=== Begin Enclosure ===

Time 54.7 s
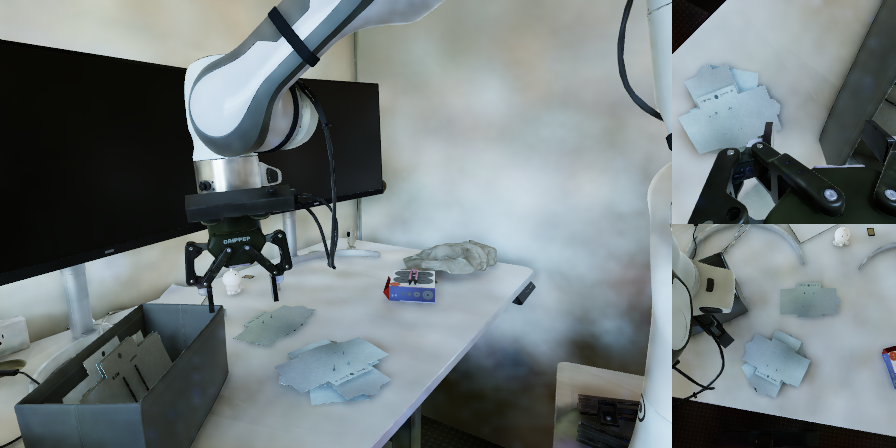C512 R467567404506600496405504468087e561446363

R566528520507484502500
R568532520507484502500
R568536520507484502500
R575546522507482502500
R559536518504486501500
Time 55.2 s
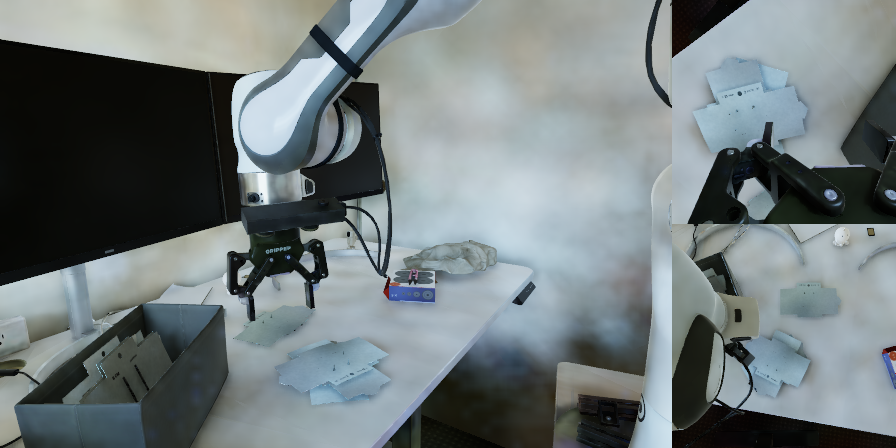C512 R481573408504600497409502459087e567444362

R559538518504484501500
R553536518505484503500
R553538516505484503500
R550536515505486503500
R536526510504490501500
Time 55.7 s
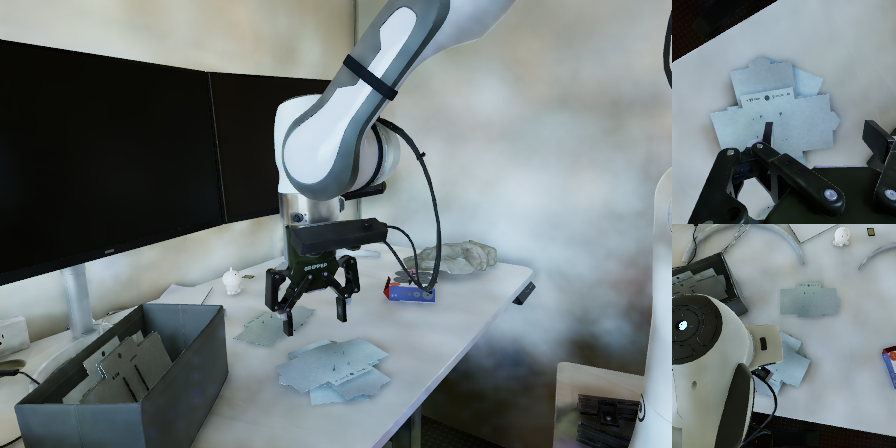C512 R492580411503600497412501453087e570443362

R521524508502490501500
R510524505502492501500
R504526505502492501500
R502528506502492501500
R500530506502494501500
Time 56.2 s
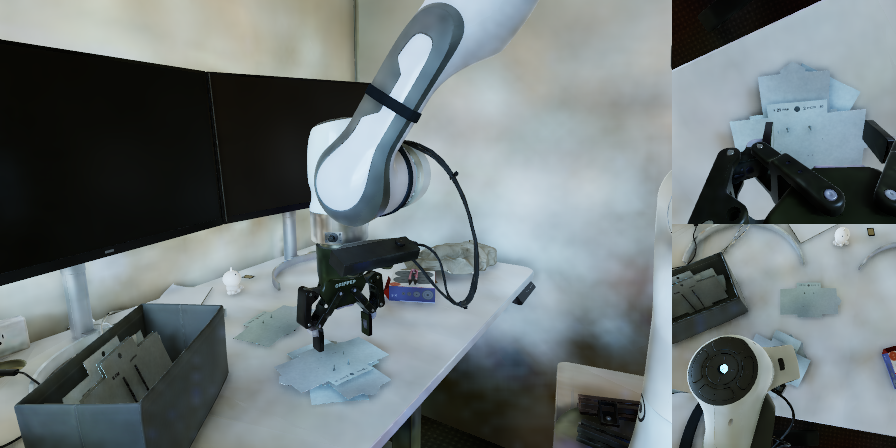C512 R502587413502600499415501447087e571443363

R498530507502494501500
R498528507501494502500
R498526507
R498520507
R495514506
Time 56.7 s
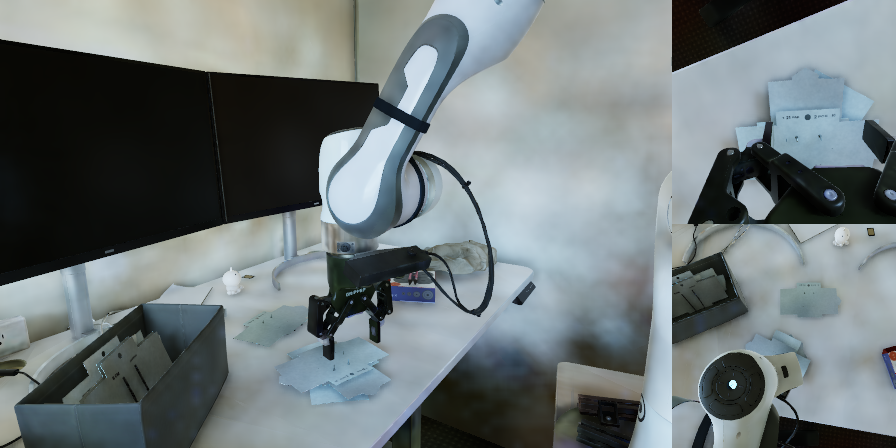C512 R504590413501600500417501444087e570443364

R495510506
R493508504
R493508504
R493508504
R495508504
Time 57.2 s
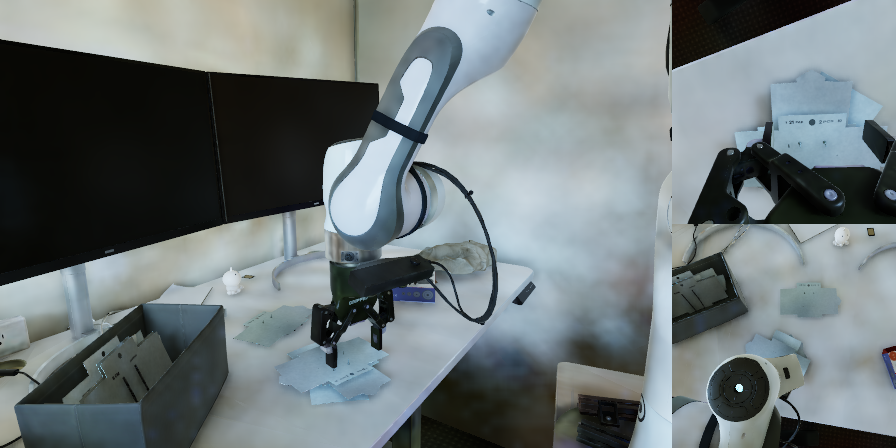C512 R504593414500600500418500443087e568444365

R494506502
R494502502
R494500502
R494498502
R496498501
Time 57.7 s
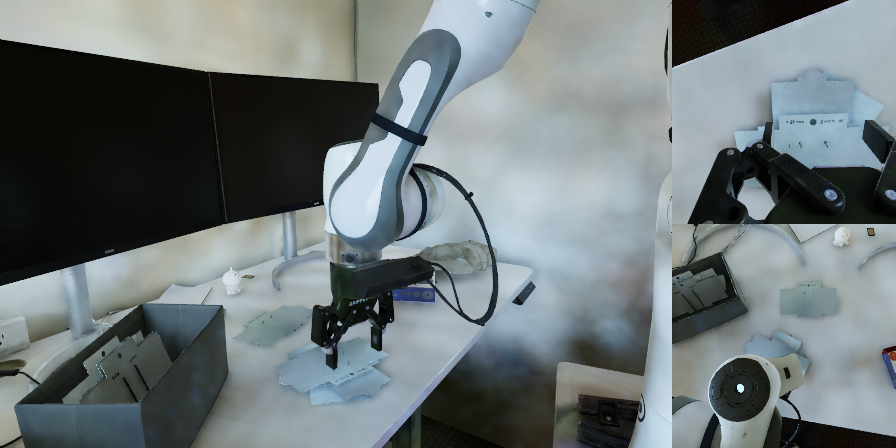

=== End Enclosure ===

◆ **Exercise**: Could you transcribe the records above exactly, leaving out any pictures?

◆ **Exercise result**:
Time 54.7 s
C512 R467567404506600496405504468087e561446363

R566528520507484502500
R568532520507484502500
R568536520507484502500
R575546522507482502500
R559536518504486501500
Time 55.2 s
C512 R481573408504600497409502459087e567444362

R559538518504484501500
R553536518505484503500
R553538516505484503500
R550536515505486503500
R536526510504490501500
Time 55.7 s
C512 R492580411503600497412501453087e570443362

R521524508502490501500
R510524505502492501500
R504526505502492501500
R502528506502492501500
R500530506502494501500
Time 56.2 s
C512 R502587413502600499415501447087e571443363

R498530507502494501500
R498528507501494502500
R498526507
R498520507
R495514506
Time 56.7 s
C512 R504590413501600500417501444087e570443364

R495510506
R493508504
R493508504
R493508504
R495508504
Time 57.2 s
C512 R504593414500600500418500443087e568444365

R494506502
R494502502
R494500502
R494498502
R496498501
Time 57.7 s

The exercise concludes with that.